Все внутри меня замерло в ожидании предстоящей встречи с Аракеляном. Пусть сейчас он исчез в неизвестном направлении. Пусть никак не дает о себе знать и не появляется. Но я-то знала, что это непременно рано или поздно случится. Я это чувствовала каждым нервным своим окончанием, которым успела срастись с ним за то короткое время, что мы были вместе.
Но Аракелян как сквозь землю провалился. Вокруг меня постоянно кто-то крутился. Саша, который с удвоенной силой возобновил свои ухаживания после Володиных похорон. Пару раз звонил мой шеф, озадаченный случившимся и изо всех сил сочувствующий мне по поводу загубленного отпуска(!). Предлагал поужинать. Я отказалась. А однажды поздним вечером нагрянул тот самый бизнесмен Игорь, с которым нас свел случай на дне рождения Василиски.

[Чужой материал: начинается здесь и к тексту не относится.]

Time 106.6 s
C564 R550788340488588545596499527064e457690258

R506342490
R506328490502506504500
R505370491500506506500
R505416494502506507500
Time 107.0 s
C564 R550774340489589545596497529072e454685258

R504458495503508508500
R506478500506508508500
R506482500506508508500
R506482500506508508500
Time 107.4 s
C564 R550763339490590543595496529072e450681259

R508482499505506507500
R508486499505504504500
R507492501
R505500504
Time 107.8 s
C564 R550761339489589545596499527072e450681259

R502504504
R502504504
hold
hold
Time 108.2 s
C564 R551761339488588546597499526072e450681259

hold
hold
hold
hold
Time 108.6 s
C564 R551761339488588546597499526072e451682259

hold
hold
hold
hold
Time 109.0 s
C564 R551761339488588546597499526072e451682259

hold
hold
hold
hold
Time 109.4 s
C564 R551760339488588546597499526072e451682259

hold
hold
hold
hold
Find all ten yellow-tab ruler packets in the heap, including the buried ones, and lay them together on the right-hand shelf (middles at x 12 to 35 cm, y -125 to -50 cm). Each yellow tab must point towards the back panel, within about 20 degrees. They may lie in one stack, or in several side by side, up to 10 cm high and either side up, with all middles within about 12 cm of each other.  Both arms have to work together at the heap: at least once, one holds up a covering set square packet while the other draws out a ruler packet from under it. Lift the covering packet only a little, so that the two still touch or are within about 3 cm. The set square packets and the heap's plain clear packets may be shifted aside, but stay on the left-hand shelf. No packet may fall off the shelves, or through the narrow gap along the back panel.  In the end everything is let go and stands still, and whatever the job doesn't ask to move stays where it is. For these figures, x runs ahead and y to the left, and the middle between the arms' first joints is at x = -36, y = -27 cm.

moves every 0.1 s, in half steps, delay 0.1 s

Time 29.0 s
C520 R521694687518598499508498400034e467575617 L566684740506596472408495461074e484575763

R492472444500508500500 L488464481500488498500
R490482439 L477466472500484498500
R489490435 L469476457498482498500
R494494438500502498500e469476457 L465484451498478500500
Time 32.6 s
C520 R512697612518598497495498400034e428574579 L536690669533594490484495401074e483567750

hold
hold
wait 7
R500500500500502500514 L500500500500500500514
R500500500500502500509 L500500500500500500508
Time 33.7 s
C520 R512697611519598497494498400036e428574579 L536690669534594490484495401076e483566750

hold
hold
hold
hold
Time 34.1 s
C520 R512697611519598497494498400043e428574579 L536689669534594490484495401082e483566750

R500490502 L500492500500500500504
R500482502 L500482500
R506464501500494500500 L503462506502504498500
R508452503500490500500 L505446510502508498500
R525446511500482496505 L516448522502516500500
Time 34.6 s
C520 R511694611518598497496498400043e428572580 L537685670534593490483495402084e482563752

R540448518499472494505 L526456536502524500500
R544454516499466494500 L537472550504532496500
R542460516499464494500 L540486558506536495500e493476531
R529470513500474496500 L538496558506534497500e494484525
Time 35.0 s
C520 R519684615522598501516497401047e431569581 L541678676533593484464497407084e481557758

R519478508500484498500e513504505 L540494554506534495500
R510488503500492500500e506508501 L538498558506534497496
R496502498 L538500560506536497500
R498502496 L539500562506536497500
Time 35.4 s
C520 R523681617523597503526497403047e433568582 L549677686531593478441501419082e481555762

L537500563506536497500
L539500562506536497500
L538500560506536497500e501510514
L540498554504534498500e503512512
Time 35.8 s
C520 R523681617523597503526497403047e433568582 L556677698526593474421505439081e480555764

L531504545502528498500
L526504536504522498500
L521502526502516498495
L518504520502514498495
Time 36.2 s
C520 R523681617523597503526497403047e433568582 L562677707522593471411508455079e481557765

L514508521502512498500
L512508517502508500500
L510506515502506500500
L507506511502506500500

Он пришел без предварительного звонка. Долго топтался на пороге моей квартиры, никак не решаясь пройти в ботинках по светлому пушистому ковру. Потом, кряхтя, стащил их с себя и, виновато улыбаясь мне усталыми глазами, пошел следом за мной в кухню. Там он молча опорожнил пакет, поставив на стол литровую бутылку водки и выложив пару батонов сырокопченой колбасы, банку маринованных огурчиков и огромный ломоть сыра.
— Давай помянем, что ли, Вовку-то, — как-то неуверенно предложил он мне, рухнув без сил на скамейку. — Чертова жизнь… Я только сегодня узнал, представляешь! Сунулся к ним с соболезнованиями, а там закрыто.
— Наталья уехала с девочками к матери. Решила, что так лучше для них для всех. — Я начала сервировать стол, нарезая и раскладывая принесенные им продукты по тарелкам. — Наверное, это правильно.
— Да… — Игорь похлопал себя по карманам, достал пачку дорогих сигарет и умоляюще попросил: — Только не говори, что курить надо на лестничной клетке, ладно?
— Без проблем. — Я ухмыльнулась, согласно кивнула ему и поставила на стол перед ним пепельницу.
Этот усталый, немолодой уже мужик нравился мне все больше и больше. От той бахвальной деловитости, что мне так не понравилась на торжестве, не осталось и следа. Сейчас он не был бизнесменом с кучей мобильных телефонов, трезвонящих каждую минуту и отрывающих его от собеседника. И не решал свои многочисленные дела, забывая об отдыхе. Теперь он просто сочувствовал общему горю, и потому мы были с ним на равных. Пили, к слову говоря, мы с ним почти одинаково. Пили, закусывали, курили и говорили, говорили без умолку.